А на знаменитой площади Сан-Марко главный бизнес делают голуби и продавцы корма для них. Голуби ощущают себя кем-то типа священных коров в Индии. Им можно лазить и гадить, где угодно. Они позируют с туристами, которые их кормят, а корм надо откуда-то взять. Тут как тут стоит с лоточком объемистая дама или бывалого вида мужичок в темных очках и продают корм — по 2000 лир за пакетик. В целях рекламы такой благодетель иногда делает волшебное движение рукой и моментально оказывается окутанным тучей голубей. Туристы млеют и отдают 2000 лир, чтобы их тоже окутали и обкакали. Беспроигрышный вариант.

Вообще, бродячих, бесприютных зверей почти нет. Лишь однажды, проходя мимо крохотной кофейни, увидел на ее пороге очень смешную дворнягу. Пес предавался вечерней меланхолии. На его шее был аккуратно повязан голубой платок. В витрине рядышком виднелся большой почетный фотопортрет собачки в раме с подписью, из которой можно узнать, что зовут пса Чико и что он на самом деле подлинный хозяин заведения. Воробьи еще более непуганые, чем голуби, запросто подлетают к столикам в кафе, и, если им протянуть крошку сыра, превращаются в колибри. А фонтан перед улицей Гарибальди просто кишит зеркальными карпами и настоящими черепахами.
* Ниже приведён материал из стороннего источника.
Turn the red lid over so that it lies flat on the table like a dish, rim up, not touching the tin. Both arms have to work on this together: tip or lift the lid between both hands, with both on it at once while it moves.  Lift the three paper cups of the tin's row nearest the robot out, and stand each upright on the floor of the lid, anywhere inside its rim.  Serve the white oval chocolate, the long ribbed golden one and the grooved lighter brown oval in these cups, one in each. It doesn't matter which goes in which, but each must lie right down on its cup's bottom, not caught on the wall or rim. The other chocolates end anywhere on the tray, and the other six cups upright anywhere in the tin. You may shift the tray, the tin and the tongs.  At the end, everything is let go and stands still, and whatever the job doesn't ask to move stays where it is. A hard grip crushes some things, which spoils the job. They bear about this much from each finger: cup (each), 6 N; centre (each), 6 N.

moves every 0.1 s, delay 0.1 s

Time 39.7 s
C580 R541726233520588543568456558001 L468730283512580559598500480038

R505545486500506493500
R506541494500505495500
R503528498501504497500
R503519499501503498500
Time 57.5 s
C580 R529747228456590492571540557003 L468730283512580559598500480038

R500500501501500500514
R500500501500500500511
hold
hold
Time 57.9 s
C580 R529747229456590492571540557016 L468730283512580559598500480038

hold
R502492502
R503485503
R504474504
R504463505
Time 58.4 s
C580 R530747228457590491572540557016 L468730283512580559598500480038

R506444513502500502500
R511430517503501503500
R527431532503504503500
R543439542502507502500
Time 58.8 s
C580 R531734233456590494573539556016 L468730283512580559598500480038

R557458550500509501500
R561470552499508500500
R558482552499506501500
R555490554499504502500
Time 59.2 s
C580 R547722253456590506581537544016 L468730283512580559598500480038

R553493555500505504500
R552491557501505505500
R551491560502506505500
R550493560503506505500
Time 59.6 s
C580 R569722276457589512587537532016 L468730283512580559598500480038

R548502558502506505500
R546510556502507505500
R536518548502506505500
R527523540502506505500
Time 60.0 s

Стережет эту живность каменный лев — самый любимый венецианский зверь.

Каждая церковь в Венеции — особый, отдельный мир. Туда следует попадать случайно, непрошеным гостем. Лучше всего притвориться, что ищешь всего-навсего сносную кофейню, сделать пару непредумышленных поворотов — и вот ты уже храме, расписанном в свое время Тинторетто. Но есть, конечно, место, куда надо сразу идти на поклон — собор Сан-Марко. Он очень странный, неправильный. Снаружи, по виду, законченная мечеть. Внутри, на золотых мозаиках, потусторонние сюжеты, такие в других церквях не попадаются: Христа искушает бурый дьявол (три Христа, три дьявола), Христос ступает ногами по темно-коричневому Петру, который корчится среди рассыпанных ключиков, Христа бьют копьем… Луч, простреливающий по кругу через окна в куполе… Мозаичный носорог на полу… Лев с книгой на месте одного из евангелистов…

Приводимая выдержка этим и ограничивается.